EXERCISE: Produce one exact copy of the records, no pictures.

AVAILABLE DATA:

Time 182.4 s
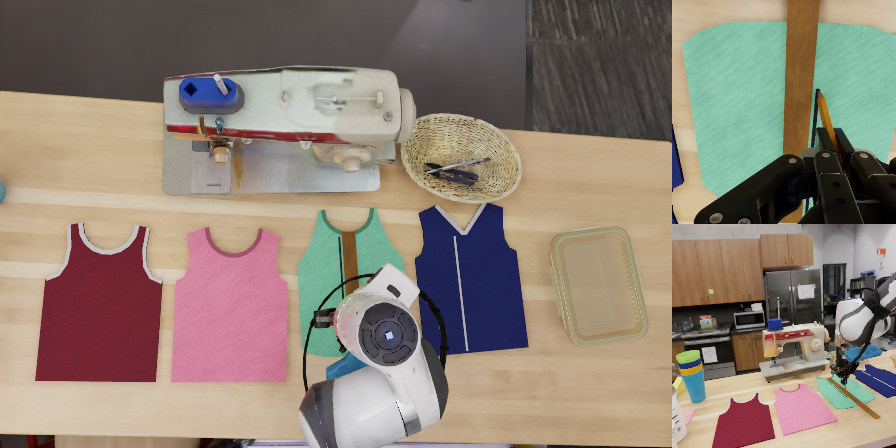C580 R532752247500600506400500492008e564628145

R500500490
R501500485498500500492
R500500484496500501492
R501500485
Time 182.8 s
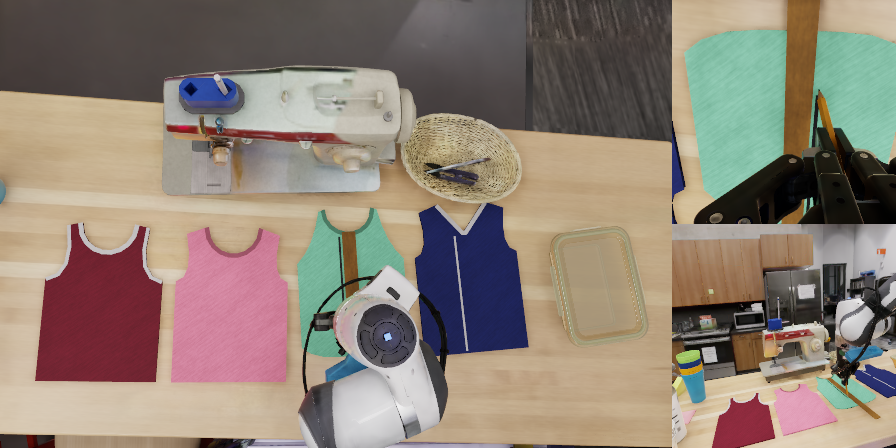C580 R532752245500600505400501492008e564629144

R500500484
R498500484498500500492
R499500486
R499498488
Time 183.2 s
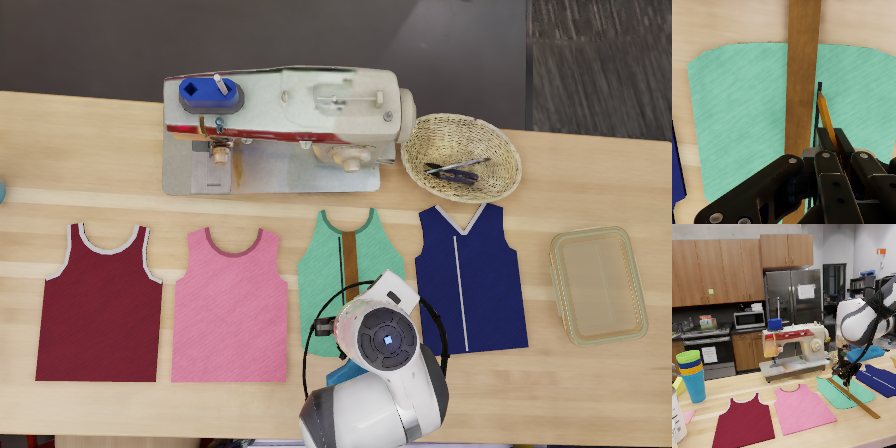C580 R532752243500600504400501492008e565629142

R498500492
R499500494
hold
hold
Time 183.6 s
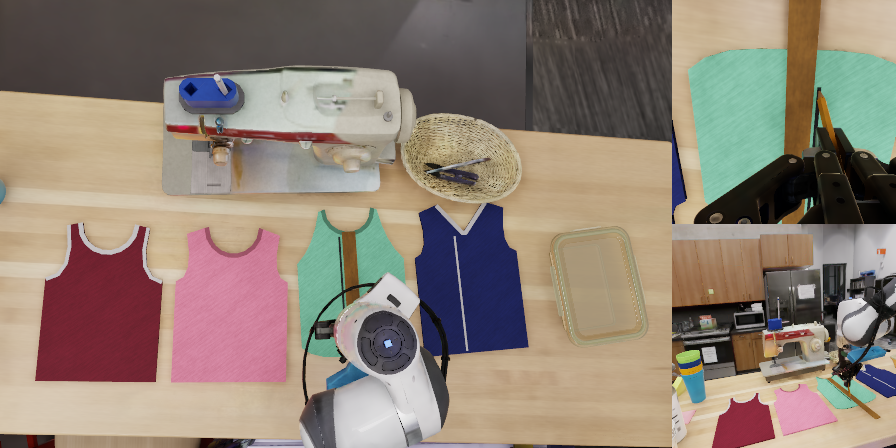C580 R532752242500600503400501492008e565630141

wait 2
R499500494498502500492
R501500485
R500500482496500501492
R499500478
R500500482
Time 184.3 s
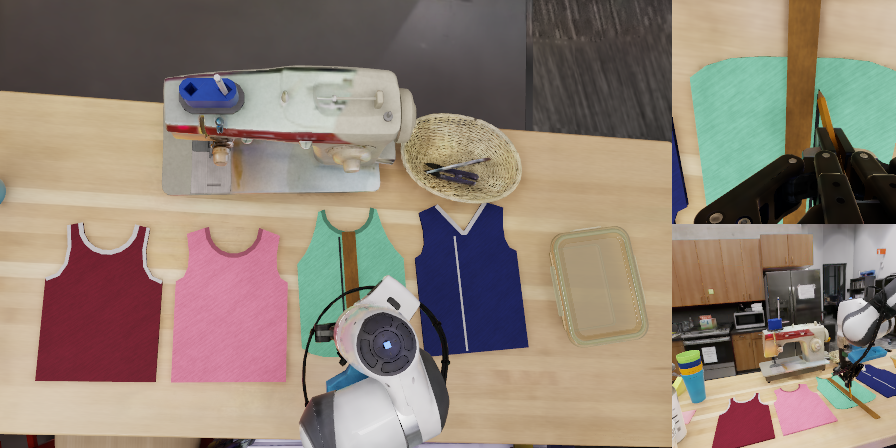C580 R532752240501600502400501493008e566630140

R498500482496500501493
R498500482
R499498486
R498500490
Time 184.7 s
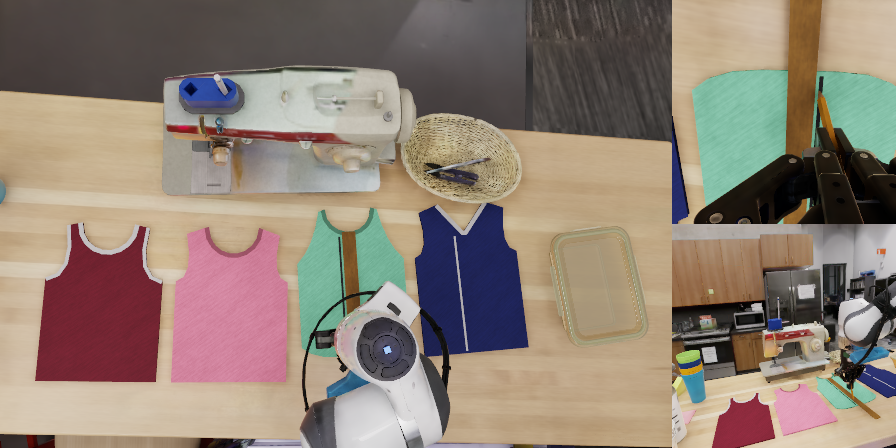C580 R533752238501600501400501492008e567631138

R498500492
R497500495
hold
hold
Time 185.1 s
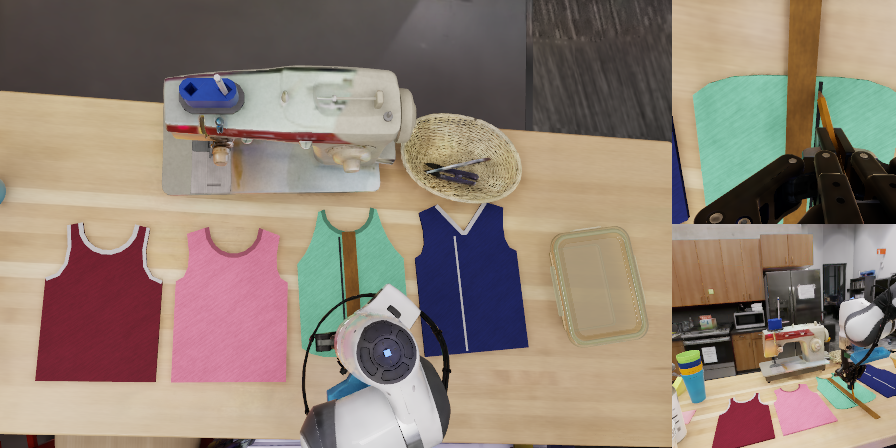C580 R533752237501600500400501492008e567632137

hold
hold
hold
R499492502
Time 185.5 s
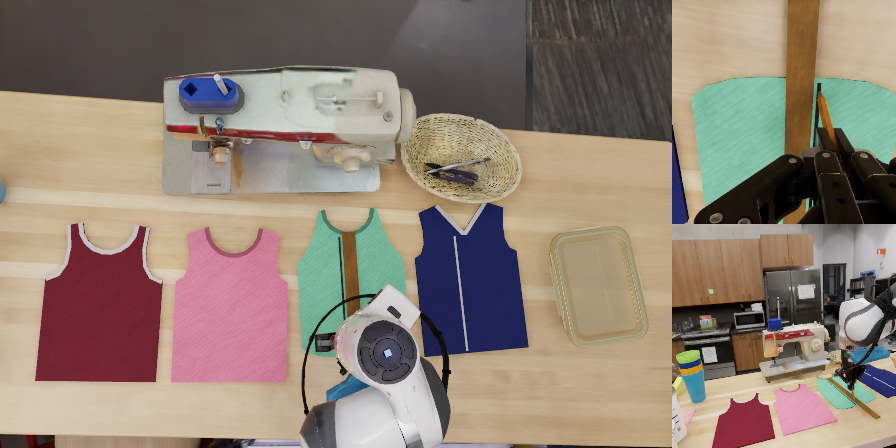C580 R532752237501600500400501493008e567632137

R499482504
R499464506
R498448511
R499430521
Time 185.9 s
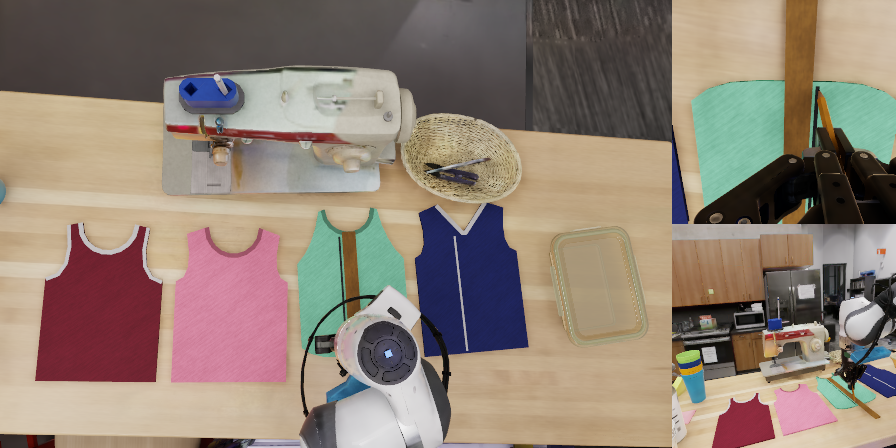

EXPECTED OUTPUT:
Time 182.4 s
C580 R532752247500600506400500492008e564628145

R500500490
R501500485498500500492
R500500484496500501492
R501500485
Time 182.8 s
C580 R532752245500600505400501492008e564629144

R500500484
R498500484498500500492
R499500486
R499498488
Time 183.2 s
C580 R532752243500600504400501492008e565629142

R498500492
R499500494
hold
hold
Time 183.6 s
C580 R532752242500600503400501492008e565630141

wait 2
R499500494498502500492
R501500485
R500500482496500501492
R499500478
R500500482
Time 184.3 s
C580 R532752240501600502400501493008e566630140

R498500482496500501493
R498500482
R499498486
R498500490
Time 184.7 s
C580 R533752238501600501400501492008e567631138

R498500492
R497500495
hold
hold
Time 185.1 s
C580 R533752237501600500400501492008e567632137

hold
hold
hold
R499492502
Time 185.5 s
C580 R532752237501600500400501493008e567632137

R499482504
R499464506
R498448511
R499430521
Time 185.9 s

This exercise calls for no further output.